3.5. Implications in Process Design for AZX312 Alloy

In the as-cast condition, AZX312 alloy has a limited hot workability due to a narrow available temperature range and slower strain rates. In addition, flow instability and intercrystalline cracking restricts the processing window even further. Commonly, one of the processing steps recommended for improving the workability is homogenization. In AZX312 alloy, the results have clearly shown that neither the ultimate compressive strength nor the hot workability has improved in any significant manner. It may be concluded that the homogenization step may be eliminated in designing hot working processes for this alloy. On the other hand, DMD processing has yielded attractive results: The ultimate compressive strength has improved significantly and options of multiple workability windows became available in the processing map and the flow instability regime is reduced.
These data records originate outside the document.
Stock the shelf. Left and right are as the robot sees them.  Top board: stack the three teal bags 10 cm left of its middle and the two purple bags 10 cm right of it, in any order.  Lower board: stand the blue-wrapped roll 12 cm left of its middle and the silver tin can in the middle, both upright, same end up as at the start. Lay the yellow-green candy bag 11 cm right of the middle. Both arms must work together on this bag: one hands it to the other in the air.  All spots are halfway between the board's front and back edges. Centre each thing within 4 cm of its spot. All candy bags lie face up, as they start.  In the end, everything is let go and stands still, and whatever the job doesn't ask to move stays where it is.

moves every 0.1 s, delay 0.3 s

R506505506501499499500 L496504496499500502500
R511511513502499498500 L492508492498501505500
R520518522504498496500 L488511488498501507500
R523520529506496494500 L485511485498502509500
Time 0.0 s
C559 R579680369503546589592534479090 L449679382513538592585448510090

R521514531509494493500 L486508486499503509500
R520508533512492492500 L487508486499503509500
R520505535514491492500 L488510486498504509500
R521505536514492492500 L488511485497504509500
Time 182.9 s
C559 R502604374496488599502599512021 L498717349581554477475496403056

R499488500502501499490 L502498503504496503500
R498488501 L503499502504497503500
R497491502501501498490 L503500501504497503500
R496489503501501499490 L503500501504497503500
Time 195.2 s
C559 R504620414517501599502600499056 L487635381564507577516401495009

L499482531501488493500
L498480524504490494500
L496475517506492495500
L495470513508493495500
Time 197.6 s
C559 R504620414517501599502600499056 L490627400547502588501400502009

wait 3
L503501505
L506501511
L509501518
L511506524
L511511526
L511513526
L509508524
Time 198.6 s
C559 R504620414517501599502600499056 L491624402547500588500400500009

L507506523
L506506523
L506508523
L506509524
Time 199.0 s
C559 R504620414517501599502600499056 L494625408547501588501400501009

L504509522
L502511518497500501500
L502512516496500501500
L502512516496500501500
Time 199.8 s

DMD processed alloy has shown two significant changes in the hot working behavior compared to AC: (1) A window (Domain #2) for hot working the alloy became available at higher strain rates, which may be used for faster production as required in manufacturing; and (2) A lower temperature window (Domain #1A) for finishing operations so that finer grain size is achieved in the product.

4. Conclusions

The compressive strength and hot working behavior of AZX312 (AZ31-2Ca) magnesium alloy in as-cast (AC), cast-homogenized (CH), and disintegrated melt deposition (DMD) processed conditions have been evaluated, with a view to bring out the relative merits and limitation of these processing routes. Processing maps have been developed in the temperature range of 300–500 °C and the strain rate range of 0.0003–10 s⁻¹, and mechanisms of hot deformation have been established. The following conclusions are drawn from this investigation:

(1)

The alloy in the AC and CH condition has a large grain size, with high volume fraction of intermetallic phases—(Mg,Al)₂Ca and Ca₂Mg₆Zn₃—present at the grain boundaries and in the matrix. In DMD processed alloy, the grain size is very fine and the phases are refined and distributed uniformly.

(2)

The ultimate compressive strength is slightly lowered by homogenization and is significantly improved by DMD processing, which is attributed to the grain refinement occurring in DMD.

(3)

The processing maps for AC and CH specimens are similar and exhibited a workability domain in the temperature range of 350–450 °C and the strain rate range of 0.0003–0.05 s⁻¹. On the basis of microstructure, tensile ductility, and activation analysis, this domain is interpreted to represent DRX occurring by second order pyramidal slip and cross-slip.

(4)

The processing map for DMD processed alloy exhibited three workability windows in the temperature and strain rate ranges: (1A) 300–385 °C and 0.0003–0.03 s⁻¹, (1) 385–470 °C and 0.0003–0.03 s⁻¹, and (2) 385–450 °C and 0.3–10 s⁻¹. DRX occurs in all these and is controlled by prismatic slip + climb in Domain #1A, second order pyramidal slip in Domains #1 and #2 with cross-slip and grain boundary self-diffusion as rate-controlling mechanisms, respectively.

(5)

While Domain #1 is common to all the three conditions, Domains #1A and #2 are new in the map for DMD processed alloy, indicating an enhancement in workability by DMD.

(6)

The availability of additional workability domains in the DMD map has implications in the design of hot working processes, since the higher strain rates offered by Domain #2 will lead to faster production rates and the fine grain sizes produced by finishing operations in Domain #1A will improve the mechanical properties of the product.

(7)

Homogenization is not beneficial to, either, improve the strength or the hot workability of the alloy and may be eliminated in designing hot working process schedules.